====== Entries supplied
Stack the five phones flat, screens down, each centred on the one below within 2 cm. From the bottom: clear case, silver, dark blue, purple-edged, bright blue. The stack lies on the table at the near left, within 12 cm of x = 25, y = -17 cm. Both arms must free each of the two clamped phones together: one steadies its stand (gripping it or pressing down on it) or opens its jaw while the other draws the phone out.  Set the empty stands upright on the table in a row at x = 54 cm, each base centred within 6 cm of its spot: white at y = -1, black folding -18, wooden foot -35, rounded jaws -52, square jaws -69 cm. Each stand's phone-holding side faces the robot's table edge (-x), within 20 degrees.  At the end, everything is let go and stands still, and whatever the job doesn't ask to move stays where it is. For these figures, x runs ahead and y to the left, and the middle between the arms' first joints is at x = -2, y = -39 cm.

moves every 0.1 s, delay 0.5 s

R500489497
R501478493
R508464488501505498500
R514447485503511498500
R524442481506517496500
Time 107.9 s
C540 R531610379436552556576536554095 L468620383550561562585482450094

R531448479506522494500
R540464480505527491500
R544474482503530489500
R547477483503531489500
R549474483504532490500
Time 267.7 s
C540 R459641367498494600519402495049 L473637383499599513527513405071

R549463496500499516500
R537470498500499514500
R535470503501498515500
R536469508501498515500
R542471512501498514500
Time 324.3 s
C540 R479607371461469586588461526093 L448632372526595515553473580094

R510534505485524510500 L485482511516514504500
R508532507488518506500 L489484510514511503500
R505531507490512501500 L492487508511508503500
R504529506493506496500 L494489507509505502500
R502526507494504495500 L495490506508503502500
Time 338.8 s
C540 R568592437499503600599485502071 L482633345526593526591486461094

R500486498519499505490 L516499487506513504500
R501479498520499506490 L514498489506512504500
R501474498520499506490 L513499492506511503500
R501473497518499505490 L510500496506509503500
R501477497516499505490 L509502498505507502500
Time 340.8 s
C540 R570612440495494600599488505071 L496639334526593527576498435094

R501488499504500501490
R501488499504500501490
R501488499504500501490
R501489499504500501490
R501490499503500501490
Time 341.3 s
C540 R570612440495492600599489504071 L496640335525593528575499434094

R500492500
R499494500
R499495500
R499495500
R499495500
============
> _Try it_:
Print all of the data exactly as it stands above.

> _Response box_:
Stack the five phones flat, screens down, each centred on the one below within 2 cm. From the bottom: clear case, silver, dark blue, purple-edged, bright blue. The stack lies on the table at the near left, within 12 cm of x = 25, y = -17 cm. Both arms must free each of the two clamped phones together: one steadies its stand (gripping it or pressing down on it) or opens its jaw while the other draws the phone out.  Set the empty stands upright on the table in a row at x = 54 cm, each base centred within 6 cm of its spot: white at y = -1, black folding -18, wooden foot -35, rounded jaws -52, square jaws -69 cm. Each stand's phone-holding side faces the robot's table edge (-x), within 20 degrees.  At the end, everything is let go and stands still, and whatever the job doesn't ask to move stays where it is. For these figures, x runs ahead and y to the left, and the middle between the arms' first joints is at x = -2, y = -39 cm.

moves every 0.1 s, delay 0.5 s

R500489497
R501478493
R508464488501505498500
R514447485503511498500
R524442481506517496500
Time 107.9 s
C540 R531610379436552556576536554095 L468620383550561562585482450094

R531448479506522494500
R540464480505527491500
R544474482503530489500
R547477483503531489500
R549474483504532490500
Time 267.7 s
C540 R459641367498494600519402495049 L473637383499599513527513405071

R549463496500499516500
R537470498500499514500
R535470503501498515500
R536469508501498515500
R542471512501498514500
Time 324.3 s
C540 R479607371461469586588461526093 L448632372526595515553473580094

R510534505485524510500 L485482511516514504500
R508532507488518506500 L489484510514511503500
R505531507490512501500 L492487508511508503500
R504529506493506496500 L494489507509505502500
R502526507494504495500 L495490506508503502500
Time 338.8 s
C540 R568592437499503600599485502071 L482633345526593526591486461094

R500486498519499505490 L516499487506513504500
R501479498520499506490 L514498489506512504500
R501474498520499506490 L513499492506511503500
R501473497518499505490 L510500496506509503500
R501477497516499505490 L509502498505507502500
Time 340.8 s
C540 R570612440495494600599488505071 L496639334526593527576498435094

R501488499504500501490
R501488499504500501490
R501488499504500501490
R501489499504500501490
R501490499503500501490
Time 341.3 s
C540 R570612440495492600599489504071 L496640335525593528575499434094

R500492500
R499494500
R499495500
R499495500
R499495500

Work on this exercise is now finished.